CuBra

INHOUD VAN DELFT
HOME

Deze rubriek wordt geredigeerd door Ben van de Pol

Nieuwe Tilburgsche Courant - zaterdag 21 oktober 1922

 

 

Van vroeger dagen 13: Brokskes uit de oude doos

 

Lezer, herinnert ge u nog den goeien, ouden tijd, toen ge netjes gewasschen en gekleed aan de hand van het huiselijk factotum dat Door, Siska of Kee heette en geen hittepetittig kindermeisje was, naar Grootmoe mocht? Als ge dan stond aan den breed-moederlijken schoot der oude vrouw met fijne kanten kornet en uit den diepen zak van het zware moireezijden kleed naast het zilveren loddereindoosje een klontje werd opgediept of uit het trumeaukastje een trommeltje te voorschijn kwam, mocht ge een babbeltje snoepen. Ge zoek-oogde hebberig naar het grootste. Soms sliktet ge te vlug in de hoop nog meer te krijgen en in plaats van genot gaf het zoets u pijnlijken overlast. Oma's tandeloozen mond nam zelf het kleinste klontje, doch ze zabbel-mummelde er zóó lang op, dat haar den zoeten smaak nog telkens fijner werd, nadat gij, zieltje zonder zorg, het brokske in speelsche dartelheid reeds lang vergeten waard.

Hier worden weer een paar historische brokskes uit Tilburg's archief geboden, die ook het fijnst genot zullen zijn, voor hen, die ze het best verwerken. Dat zal je bekomen!

 

In 1742 verscheen te Leiden bij Johan Arnold Langerak een boekje over "Oudheden en gestichten van de Bisschoppelijke stadt en Meijerije van 's-Hertogenbosch of beknopte beschrijving der steden en dorpen onder dat bisdom" door een liefhebber "der outheit bijeen versamelt". Op pagina 434 lezen we van de diplomata van Giselbert van Tilborch, van Hugo, van Beatrix en van Sophia van Gageldünck, van Godfrid van Cruiningen, weldoeners der Abtdeije van Tongerloo.

 

1241 - In 1241 schonk Gilbert Ridder van Tilborch vrijelijk in handen van Jan, Abt van Tongerloo en van 't Convent aldaar een derde gedeelte der Braaklanden, in West-Tilborch gelegen, met al hetgeen hiertoe behoorde.

 

1253 - Beatrix van Gageldünck, huisvrouw van den ridder Andries van Mallant, maakte bekend, dat al het recht, dat zij in de tienden der kerk van West-Tilborch had, en haar bij erfrecht toebehoorde, verkocht was aan de kerk der H. Maria van Tongerloo.
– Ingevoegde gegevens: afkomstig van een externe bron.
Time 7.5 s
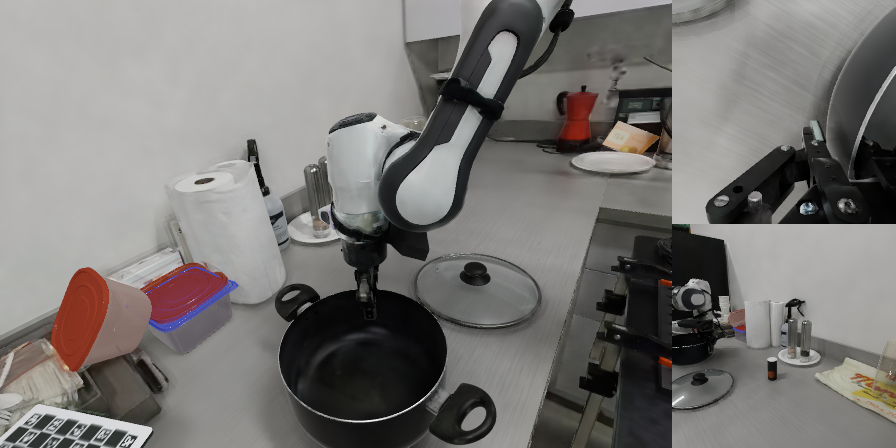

Opdat deze verkoopinge vastblijve, heeft zij dit geschrift in de maand April van het jaar 1253 doen bekrachtigen met de zegelen van haar voormelden man en van haar broeder den edelman Hugo van Gageldünck.

 

1253 - Deze edelman schonk in Mei van hetzelfde jaar al het recht dat hij op de tienden der kerk van West-Tilborch had, als een aalmoes "en uit godvruchtige gedachten en tot zijner ziele en tot zijner voorouderen welzijn en heil" aan de kerk van O. L. Vr. van Tongerloo der Premonstranter Orde, in het diocees van Kamerijck. Het geschiedde met toestemming en goedvinden zijner huisvrouwe Valentia.
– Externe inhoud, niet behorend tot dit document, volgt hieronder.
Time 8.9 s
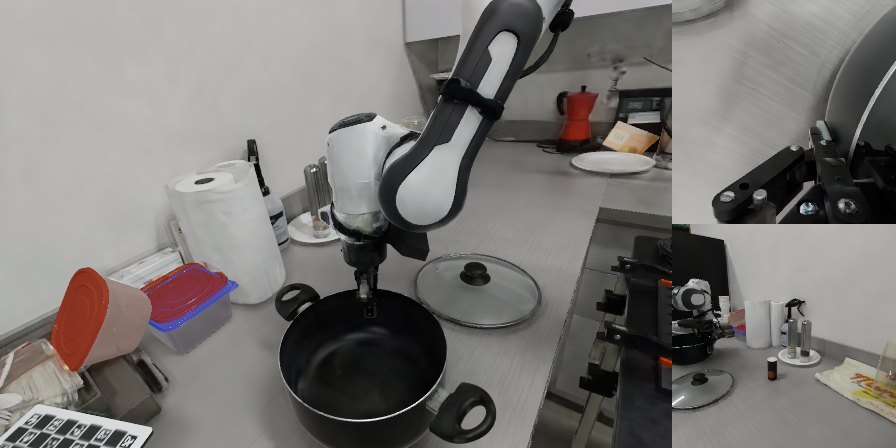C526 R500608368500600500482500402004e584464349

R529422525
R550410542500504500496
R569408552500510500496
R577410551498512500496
Sophia van Gageldünck, huisvrouw van den edelman Gilbert van Campenhout, schonk hare rechten eveneens als een aalmoes aan de Abdij.

 

1580 - In voormeld boekje staan op blz. 467 als pastoraten der Abdij van Tongerloo vermeld: Diessen, Tilborch, Enschot, Moergestel, Haren, Walewijk, Drunen, Loon op 't Zand (men noemde het gewoonlijk Venloon), Poppel, Happart en Hoogeloon. Deze zijn uit het diocees van 's-Hertogenbosch, terwijl uit het diocees Antwerpen waren: Zundert, Alphen, Chaem, Nispen, Roosendaal en Calmpthout. Het testament van St. Willebrord noemt Poppel "Pieplo" en Alphen heet daar "Alpheim".

Het is interessant te lezen hoe van Diessen gezegd wordt, dat daar St. Willebrord met plechtige bedevaarten van vele vreemdelingen vereerd wordt, terwijl Tilborch een zeer vermaarde plaats is, daar wel 3000 Communicanten zijn. In 1618 werden er 3535 Communicanten geteld. Voorts lezen we dat Enschot is "de moeder der voorgaande" (dus van Tilburg - dit sloeg op het kerkelijke) doch... de dochter is grooter geworden dan de moeder.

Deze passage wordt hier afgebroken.